2. Evaluate the Function at the Endpoints:
- At [tex]\( x = 2 \)[/tex]:
[tex]\[ g(2) = \frac{2}{\ln(2)} \][/tex]
- At [tex]\( x = 3 \)[/tex]:
[tex]\[ g(3) = \frac{3}{\ln(3)} \][/tex]
3. Calculate the Derivative of the Function:
To find the critical points, we must calculate the derivative of [tex]\( g(x) \)[/tex] and set it to zero.
[tex]\[ g'(x) = \frac{d}{dx} \left( \frac{x}{\ln(x)} \right) \][/tex]
Using the quotient rule:
[tex]\[ g'(x) = \frac{\ln(x) \cdot 1 - x \cdot \frac{1}{x}}{(\ln(x))^2} = \frac{\ln(x) - 1}{(\ln(x))^2} \][/tex]
Setting [tex]\( g'(x) = 0 \)[/tex]:
[tex]\[ \frac{\ln(x) - 1}{(\ln(x))^2} = 0 \][/tex]
Solving [tex]\( \ln(x) - 1 = 0 \)[/tex] gives:
[tex]\[ \ln(x) = 1 \implies x = e \][/tex]
Since [tex]\( e \approx 2.72 \)[/tex], [tex]\( x = e \)[/tex] is within the interval [tex]\([2, 3]\)[/tex].
4. Evaluate the Function at the Critical Point:
- At [tex]\( x = 2.72 \)[/tex]:
[tex]\[ g(2.72) = \frac{2.72}{\ln(2.72)} \][/tex]
5. Compare Function Values:
To determine the absolute minimum, we compare the values of the function at the endpoints and the critical point:
- [tex]\( g(2) \approx 2.89 \)[/tex]
- [tex]\( g(3) \approx 2.73 \)[/tex]
- [tex]\( g(2.72) \approx 2.72 \)[/tex]
6. Determine the Minimum:
The minimum value among them is:
[tex]\[ g(2.72) \approx 2.72 \][/tex]
Therefore, the absolute minimum of the function on the interval [tex]\([2, 3]\)[/tex] is approximately [tex]\( 2.72 \)[/tex], occurring at [tex]\( x = 2.72 \)[/tex].

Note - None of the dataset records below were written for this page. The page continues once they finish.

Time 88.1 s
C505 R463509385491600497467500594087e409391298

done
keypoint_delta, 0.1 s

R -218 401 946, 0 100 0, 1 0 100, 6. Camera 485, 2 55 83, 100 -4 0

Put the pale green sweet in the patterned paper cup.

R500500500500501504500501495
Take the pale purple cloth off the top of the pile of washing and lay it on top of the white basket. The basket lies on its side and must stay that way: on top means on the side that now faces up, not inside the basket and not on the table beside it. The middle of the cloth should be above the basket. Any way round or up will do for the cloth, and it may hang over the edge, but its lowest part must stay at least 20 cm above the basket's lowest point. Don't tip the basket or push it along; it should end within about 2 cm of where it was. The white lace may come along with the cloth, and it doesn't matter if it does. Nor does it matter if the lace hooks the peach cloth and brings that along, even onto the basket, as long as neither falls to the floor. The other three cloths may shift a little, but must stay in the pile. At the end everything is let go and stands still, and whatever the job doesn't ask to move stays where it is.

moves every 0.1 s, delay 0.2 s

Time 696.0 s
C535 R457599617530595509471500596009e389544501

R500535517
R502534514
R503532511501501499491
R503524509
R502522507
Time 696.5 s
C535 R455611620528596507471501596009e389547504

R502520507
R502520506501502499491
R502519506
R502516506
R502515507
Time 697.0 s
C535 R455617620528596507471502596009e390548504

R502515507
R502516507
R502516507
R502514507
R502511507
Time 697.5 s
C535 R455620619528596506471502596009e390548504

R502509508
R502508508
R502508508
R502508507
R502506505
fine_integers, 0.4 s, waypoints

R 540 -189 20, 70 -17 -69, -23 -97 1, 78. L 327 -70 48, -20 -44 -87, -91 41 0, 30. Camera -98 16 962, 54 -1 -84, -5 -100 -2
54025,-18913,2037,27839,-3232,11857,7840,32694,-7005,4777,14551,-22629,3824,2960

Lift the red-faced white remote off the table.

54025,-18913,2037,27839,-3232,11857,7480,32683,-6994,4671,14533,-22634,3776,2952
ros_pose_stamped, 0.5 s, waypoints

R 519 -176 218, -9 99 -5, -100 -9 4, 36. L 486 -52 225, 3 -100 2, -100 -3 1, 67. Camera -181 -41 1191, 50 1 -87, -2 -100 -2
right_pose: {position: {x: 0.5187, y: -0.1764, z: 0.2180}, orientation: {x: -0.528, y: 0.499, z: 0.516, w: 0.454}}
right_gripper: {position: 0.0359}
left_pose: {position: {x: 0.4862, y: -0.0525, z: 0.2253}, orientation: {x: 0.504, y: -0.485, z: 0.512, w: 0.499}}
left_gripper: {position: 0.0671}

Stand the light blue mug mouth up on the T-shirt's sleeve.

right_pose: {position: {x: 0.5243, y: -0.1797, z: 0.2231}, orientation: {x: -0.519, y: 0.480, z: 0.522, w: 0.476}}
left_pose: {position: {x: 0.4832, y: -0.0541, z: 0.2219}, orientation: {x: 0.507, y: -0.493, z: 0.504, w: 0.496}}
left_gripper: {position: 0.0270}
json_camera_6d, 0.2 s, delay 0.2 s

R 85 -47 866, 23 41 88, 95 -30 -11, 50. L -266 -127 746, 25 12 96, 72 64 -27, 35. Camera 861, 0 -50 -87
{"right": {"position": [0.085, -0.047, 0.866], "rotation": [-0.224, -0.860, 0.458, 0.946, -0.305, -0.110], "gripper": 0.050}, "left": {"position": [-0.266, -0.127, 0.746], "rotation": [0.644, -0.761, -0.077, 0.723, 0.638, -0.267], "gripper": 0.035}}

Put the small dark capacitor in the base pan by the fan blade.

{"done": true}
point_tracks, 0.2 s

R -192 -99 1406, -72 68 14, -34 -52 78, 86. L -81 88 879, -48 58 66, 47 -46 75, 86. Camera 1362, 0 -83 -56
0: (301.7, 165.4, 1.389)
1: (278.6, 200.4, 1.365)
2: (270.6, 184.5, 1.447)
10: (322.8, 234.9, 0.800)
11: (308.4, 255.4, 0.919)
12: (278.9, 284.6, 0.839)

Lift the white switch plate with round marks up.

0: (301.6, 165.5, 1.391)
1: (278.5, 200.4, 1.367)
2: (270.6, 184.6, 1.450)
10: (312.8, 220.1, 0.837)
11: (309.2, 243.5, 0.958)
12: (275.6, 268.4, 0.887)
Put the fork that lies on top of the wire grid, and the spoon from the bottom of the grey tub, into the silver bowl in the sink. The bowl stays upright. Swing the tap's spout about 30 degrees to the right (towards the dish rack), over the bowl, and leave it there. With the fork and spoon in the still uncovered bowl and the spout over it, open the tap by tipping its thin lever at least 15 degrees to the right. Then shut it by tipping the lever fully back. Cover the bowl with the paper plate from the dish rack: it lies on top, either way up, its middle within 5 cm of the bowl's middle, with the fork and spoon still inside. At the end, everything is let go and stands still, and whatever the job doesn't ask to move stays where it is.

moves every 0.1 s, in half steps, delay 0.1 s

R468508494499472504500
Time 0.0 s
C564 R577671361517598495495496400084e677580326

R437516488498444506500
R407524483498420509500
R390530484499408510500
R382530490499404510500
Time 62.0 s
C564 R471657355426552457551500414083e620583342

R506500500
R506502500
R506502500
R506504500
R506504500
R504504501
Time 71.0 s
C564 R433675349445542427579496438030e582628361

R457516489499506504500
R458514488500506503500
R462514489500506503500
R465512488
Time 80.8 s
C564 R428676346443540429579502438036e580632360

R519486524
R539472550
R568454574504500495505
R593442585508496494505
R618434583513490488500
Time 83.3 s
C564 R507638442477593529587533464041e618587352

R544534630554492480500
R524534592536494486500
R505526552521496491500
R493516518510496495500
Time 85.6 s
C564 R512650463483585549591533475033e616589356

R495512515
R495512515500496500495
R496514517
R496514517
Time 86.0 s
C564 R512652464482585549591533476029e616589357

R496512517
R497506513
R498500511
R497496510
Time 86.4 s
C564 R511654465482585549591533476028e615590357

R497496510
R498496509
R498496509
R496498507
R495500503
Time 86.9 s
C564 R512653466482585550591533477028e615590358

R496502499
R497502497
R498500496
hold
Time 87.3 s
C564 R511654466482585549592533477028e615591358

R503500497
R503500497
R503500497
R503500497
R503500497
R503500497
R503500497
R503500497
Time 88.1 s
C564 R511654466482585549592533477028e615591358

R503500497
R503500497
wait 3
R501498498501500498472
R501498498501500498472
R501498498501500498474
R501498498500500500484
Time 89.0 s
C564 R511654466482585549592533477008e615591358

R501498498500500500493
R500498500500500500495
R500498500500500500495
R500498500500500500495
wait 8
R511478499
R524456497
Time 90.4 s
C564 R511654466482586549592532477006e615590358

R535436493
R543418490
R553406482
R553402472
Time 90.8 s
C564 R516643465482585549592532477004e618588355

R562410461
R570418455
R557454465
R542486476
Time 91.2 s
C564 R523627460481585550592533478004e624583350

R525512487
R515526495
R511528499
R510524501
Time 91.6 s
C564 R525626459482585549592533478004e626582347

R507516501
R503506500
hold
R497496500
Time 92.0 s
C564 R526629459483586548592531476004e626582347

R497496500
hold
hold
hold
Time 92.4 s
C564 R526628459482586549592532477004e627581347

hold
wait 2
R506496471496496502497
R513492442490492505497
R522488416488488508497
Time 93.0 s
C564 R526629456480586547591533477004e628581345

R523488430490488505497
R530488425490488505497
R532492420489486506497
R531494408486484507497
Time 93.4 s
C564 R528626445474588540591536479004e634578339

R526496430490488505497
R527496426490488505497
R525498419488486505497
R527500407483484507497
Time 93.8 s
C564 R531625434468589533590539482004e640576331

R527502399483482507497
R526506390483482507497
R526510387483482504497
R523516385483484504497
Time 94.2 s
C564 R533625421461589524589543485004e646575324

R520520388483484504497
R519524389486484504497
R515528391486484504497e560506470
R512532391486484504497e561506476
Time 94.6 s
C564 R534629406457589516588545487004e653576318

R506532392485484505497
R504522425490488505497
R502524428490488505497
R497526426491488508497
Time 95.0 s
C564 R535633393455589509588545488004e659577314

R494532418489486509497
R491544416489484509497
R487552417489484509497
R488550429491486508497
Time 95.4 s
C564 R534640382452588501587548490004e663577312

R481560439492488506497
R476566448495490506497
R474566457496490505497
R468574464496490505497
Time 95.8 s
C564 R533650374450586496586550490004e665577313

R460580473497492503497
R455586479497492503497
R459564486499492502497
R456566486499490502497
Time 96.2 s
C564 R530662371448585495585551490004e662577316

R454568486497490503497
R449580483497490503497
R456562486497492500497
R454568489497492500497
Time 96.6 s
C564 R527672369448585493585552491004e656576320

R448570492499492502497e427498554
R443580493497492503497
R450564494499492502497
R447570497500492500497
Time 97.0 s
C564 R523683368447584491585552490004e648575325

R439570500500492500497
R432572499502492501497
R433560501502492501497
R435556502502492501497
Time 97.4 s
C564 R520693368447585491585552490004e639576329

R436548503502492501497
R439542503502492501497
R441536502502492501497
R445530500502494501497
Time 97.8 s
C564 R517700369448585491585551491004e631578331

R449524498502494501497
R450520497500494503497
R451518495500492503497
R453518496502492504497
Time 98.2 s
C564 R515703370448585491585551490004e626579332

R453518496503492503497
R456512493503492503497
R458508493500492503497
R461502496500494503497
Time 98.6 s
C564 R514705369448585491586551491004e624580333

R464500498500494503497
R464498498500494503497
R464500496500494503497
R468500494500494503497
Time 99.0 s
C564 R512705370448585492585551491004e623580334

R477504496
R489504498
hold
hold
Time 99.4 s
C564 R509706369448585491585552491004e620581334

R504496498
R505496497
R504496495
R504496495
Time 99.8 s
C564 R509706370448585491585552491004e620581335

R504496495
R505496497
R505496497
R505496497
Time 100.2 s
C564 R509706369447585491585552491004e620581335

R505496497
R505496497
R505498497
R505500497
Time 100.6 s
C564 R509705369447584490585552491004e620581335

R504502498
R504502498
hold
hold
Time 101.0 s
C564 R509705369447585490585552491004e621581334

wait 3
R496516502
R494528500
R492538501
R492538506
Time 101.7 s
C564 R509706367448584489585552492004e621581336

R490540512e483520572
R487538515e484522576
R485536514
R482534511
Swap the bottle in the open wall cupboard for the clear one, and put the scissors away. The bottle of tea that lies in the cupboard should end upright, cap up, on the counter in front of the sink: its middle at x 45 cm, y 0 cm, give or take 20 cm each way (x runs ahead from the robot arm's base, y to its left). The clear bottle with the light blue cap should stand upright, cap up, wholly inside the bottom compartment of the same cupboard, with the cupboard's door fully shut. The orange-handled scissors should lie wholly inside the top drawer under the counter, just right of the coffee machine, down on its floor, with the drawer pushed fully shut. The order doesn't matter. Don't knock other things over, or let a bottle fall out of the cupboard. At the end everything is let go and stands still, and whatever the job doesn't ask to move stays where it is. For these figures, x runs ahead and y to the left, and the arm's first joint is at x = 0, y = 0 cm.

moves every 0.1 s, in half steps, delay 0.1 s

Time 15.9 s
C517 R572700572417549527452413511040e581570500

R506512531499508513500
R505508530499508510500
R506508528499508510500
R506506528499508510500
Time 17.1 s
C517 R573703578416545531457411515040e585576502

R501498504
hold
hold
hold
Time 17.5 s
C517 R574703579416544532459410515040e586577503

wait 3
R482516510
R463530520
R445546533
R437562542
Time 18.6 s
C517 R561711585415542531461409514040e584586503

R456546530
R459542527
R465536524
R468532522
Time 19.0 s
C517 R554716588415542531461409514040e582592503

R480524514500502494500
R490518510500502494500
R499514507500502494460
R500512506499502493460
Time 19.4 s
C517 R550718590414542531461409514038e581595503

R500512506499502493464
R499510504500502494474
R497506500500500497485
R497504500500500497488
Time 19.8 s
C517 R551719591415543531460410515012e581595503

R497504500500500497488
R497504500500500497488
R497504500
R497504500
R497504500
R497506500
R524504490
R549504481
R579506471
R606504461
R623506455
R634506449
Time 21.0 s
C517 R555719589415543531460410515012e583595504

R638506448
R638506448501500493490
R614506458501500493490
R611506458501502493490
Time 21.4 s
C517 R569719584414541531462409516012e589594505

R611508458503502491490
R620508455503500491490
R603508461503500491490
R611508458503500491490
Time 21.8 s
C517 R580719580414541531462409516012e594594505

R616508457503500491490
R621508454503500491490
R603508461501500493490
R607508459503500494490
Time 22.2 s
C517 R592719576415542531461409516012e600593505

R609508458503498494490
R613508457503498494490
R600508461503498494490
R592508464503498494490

We hope this was helpful. Please come back whenever you need more information or answers to your queries. We appreciate your visit. Our platform is always here to offer accurate and reliable answers. Return anytime. We're glad you visited Westonci.ca. Return anytime for updated answers from our knowledgeable team.